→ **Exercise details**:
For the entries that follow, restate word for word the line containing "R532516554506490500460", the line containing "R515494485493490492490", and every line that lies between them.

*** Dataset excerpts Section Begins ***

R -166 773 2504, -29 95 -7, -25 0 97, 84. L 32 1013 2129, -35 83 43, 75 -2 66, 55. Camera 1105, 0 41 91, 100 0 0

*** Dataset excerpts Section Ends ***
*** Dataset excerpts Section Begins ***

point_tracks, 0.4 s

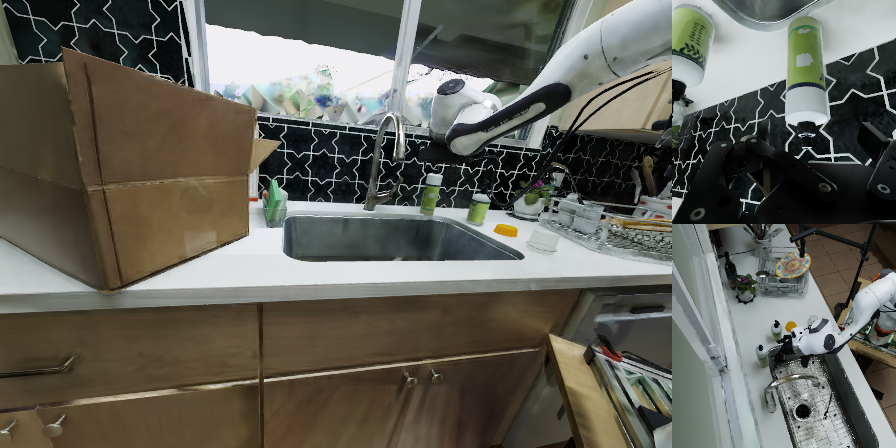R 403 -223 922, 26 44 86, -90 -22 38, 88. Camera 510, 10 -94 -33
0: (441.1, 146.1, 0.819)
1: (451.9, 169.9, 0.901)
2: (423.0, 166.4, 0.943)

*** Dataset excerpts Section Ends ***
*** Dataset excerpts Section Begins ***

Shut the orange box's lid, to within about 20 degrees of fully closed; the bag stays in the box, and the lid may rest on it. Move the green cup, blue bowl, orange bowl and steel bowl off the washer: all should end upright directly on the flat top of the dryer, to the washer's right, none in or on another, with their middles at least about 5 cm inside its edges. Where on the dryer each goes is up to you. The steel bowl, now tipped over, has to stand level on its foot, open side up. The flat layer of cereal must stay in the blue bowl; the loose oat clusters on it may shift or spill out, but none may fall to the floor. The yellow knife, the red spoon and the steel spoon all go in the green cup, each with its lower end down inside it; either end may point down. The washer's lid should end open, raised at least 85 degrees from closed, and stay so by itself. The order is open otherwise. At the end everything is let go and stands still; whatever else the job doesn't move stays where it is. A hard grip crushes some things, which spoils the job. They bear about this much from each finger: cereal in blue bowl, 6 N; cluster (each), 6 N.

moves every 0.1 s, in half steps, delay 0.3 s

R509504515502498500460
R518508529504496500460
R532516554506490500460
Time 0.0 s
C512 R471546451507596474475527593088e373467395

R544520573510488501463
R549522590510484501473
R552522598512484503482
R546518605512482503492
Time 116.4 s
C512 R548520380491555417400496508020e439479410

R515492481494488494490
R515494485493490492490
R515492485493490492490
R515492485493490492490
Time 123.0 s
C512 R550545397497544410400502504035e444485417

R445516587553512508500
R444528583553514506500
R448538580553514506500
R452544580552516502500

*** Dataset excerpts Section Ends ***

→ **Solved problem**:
R532516554506490500460
Time 0.0 s
C512 R471546451507596474475527593088e373467395

R544520573510488501463
R549522590510484501473
R552522598512484503482
R546518605512482503492
Time 116.4 s
C512 R548520380491555417400496508020e439479410

R515492481494488494490
R515494485493490492490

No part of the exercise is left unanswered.